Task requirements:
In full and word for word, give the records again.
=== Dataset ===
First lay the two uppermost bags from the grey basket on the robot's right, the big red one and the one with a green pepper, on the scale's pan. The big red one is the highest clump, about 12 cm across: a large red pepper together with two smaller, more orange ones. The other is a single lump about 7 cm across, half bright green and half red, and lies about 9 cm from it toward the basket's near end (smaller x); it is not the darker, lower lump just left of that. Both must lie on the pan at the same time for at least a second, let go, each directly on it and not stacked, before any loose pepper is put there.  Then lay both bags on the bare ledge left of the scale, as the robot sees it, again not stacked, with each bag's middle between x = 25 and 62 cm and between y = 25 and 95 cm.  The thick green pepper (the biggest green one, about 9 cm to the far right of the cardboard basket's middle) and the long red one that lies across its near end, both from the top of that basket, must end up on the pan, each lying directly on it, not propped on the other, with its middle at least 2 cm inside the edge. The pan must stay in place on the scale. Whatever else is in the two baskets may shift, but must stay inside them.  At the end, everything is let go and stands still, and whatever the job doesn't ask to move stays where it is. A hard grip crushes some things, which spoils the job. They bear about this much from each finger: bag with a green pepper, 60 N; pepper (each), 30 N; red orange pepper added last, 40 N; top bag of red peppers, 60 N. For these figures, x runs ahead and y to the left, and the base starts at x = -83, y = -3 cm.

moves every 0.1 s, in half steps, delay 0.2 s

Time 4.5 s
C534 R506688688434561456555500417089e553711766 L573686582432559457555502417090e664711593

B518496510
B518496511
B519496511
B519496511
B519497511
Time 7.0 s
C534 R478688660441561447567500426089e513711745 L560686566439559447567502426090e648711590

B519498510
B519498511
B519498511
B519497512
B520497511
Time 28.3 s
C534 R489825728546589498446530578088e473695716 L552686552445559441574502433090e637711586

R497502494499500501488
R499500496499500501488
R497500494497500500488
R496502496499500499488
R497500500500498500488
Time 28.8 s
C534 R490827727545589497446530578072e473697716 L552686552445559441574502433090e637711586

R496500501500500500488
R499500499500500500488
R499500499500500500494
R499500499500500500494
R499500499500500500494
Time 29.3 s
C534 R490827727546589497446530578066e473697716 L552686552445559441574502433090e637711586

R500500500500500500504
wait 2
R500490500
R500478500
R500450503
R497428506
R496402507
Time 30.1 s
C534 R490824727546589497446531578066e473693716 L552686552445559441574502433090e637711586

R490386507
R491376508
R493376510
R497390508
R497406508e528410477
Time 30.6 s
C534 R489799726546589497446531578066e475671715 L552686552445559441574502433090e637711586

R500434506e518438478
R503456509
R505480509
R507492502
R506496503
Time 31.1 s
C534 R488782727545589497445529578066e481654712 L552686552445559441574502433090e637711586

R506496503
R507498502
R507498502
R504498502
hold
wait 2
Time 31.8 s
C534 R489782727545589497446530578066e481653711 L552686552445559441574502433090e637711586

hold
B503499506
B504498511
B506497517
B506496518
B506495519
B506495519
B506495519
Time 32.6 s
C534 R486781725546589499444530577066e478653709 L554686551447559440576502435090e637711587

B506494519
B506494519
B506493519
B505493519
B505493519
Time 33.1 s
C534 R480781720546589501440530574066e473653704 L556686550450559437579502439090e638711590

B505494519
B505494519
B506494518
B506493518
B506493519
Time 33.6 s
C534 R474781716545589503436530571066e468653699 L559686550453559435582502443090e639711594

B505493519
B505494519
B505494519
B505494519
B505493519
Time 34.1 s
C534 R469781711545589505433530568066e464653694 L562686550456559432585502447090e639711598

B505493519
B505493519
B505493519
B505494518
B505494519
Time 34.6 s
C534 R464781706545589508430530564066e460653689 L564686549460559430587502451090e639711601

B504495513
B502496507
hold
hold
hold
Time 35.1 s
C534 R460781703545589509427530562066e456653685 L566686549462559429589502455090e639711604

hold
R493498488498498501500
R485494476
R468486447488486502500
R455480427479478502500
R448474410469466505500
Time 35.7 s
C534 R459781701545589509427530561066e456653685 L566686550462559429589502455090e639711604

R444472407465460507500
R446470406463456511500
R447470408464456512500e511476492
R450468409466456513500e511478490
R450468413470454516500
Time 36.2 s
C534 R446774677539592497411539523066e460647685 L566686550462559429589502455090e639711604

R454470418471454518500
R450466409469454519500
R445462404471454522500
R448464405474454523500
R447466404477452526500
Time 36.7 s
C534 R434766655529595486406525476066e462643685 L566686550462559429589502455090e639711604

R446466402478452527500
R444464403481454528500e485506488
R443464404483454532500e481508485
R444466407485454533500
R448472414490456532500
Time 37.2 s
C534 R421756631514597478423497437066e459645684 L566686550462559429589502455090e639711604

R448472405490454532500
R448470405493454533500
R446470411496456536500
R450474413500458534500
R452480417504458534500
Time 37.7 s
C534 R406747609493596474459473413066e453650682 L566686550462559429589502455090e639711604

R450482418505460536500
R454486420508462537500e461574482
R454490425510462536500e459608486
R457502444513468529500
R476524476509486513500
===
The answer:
First lay the two uppermost bags from the grey basket on the robot's right, the big red one and the one with a green pepper, on the scale's pan. The big red one is the highest clump, about 12 cm across: a large red pepper together with two smaller, more orange ones. The other is a single lump about 7 cm across, half bright green and half red, and lies about 9 cm from it toward the basket's near end (smaller x); it is not the darker, lower lump just left of that. Both must lie on the pan at the same time for at least a second, let go, each directly on it and not stacked, before any loose pepper is put there.  Then lay both bags on the bare ledge left of the scale, as the robot sees it, again not stacked, with each bag's middle between x = 25 and 62 cm and between y = 25 and 95 cm.  The thick green pepper (the biggest green one, about 9 cm to the far right of the cardboard basket's middle) and the long red one that lies across its near end, both from the top of that basket, must end up on the pan, each lying directly on it, not propped on the other, with its middle at least 2 cm inside the edge. The pan must stay in place on the scale. Whatever else is in the two baskets may shift, but must stay inside them.  At the end, everything is let go and stands still, and whatever the job doesn't ask to move stays where it is. A hard grip crushes some things, which spoils the job. They bear about this much from each finger: bag with a green pepper, 60 N; pepper (each), 30 N; red orange pepper added last, 40 N; top bag of red peppers, 60 N. For these figures, x runs ahead and y to the left, and the base starts at x = -83, y = -3 cm.

moves every 0.1 s, in half steps, delay 0.2 s

Time 4.5 s
C534 R506688688434561456555500417089e553711766 L573686582432559457555502417090e664711593

B518496510
B518496511
B519496511
B519496511
B519497511
Time 7.0 s
C534 R478688660441561447567500426089e513711745 L560686566439559447567502426090e648711590

B519498510
B519498511
B519498511
B519497512
B520497511
Time 28.3 s
C534 R489825728546589498446530578088e473695716 L552686552445559441574502433090e637711586

R497502494499500501488
R499500496499500501488
R497500494497500500488
R496502496499500499488
R497500500500498500488
Time 28.8 s
C534 R490827727545589497446530578072e473697716 L552686552445559441574502433090e637711586

R496500501500500500488
R499500499500500500488
R499500499500500500494
R499500499500500500494
R499500499500500500494
Time 29.3 s
C534 R490827727546589497446530578066e473697716 L552686552445559441574502433090e637711586

R500500500500500500504
wait 2
R500490500
R500478500
R500450503
R497428506
R496402507
Time 30.1 s
C534 R490824727546589497446531578066e473693716 L552686552445559441574502433090e637711586

R490386507
R491376508
R493376510
R497390508
R497406508e528410477
Time 30.6 s
C534 R489799726546589497446531578066e475671715 L552686552445559441574502433090e637711586

R500434506e518438478
R503456509
R505480509
R507492502
R506496503
Time 31.1 s
C534 R488782727545589497445529578066e481654712 L552686552445559441574502433090e637711586

R506496503
R507498502
R507498502
R504498502
hold
wait 2
Time 31.8 s
C534 R489782727545589497446530578066e481653711 L552686552445559441574502433090e637711586

hold
B503499506
B504498511
B506497517
B506496518
B506495519
B506495519
B506495519
Time 32.6 s
C534 R486781725546589499444530577066e478653709 L554686551447559440576502435090e637711587

B506494519
B506494519
B506493519
B505493519
B505493519
Time 33.1 s
C534 R480781720546589501440530574066e473653704 L556686550450559437579502439090e638711590

B505494519
B505494519
B506494518
B506493518
B506493519
Time 33.6 s
C534 R474781716545589503436530571066e468653699 L559686550453559435582502443090e639711594

B505493519
B505494519
B505494519
B505494519
B505493519
Time 34.1 s
C534 R469781711545589505433530568066e464653694 L562686550456559432585502447090e639711598

B505493519
B505493519
B505493519
B505494518
B505494519
Time 34.6 s
C534 R464781706545589508430530564066e460653689 L564686549460559430587502451090e639711601

B504495513
B502496507
hold
hold
hold
Time 35.1 s
C534 R460781703545589509427530562066e456653685 L566686549462559429589502455090e639711604

hold
R493498488498498501500
R485494476
R468486447488486502500
R455480427479478502500
R448474410469466505500
Time 35.7 s
C534 R459781701545589509427530561066e456653685 L566686550462559429589502455090e639711604

R444472407465460507500
R446470406463456511500
R447470408464456512500e511476492
R450468409466456513500e511478490
R450468413470454516500
Time 36.2 s
C534 R446774677539592497411539523066e460647685 L566686550462559429589502455090e639711604

R454470418471454518500
R450466409469454519500
R445462404471454522500
R448464405474454523500
R447466404477452526500
Time 36.7 s
C534 R434766655529595486406525476066e462643685 L566686550462559429589502455090e639711604

R446466402478452527500
R444464403481454528500e485506488
R443464404483454532500e481508485
R444466407485454533500
R448472414490456532500
Time 37.2 s
C534 R421756631514597478423497437066e459645684 L566686550462559429589502455090e639711604

R448472405490454532500
R448470405493454533500
R446470411496456536500
R450474413500458534500
R452480417504458534500
Time 37.7 s
C534 R406747609493596474459473413066e453650682 L566686550462559429589502455090e639711604

R450482418505460536500
R454486420508462537500e461574482
R454490425510462536500e459608486
R457502444513468529500
R476524476509486513500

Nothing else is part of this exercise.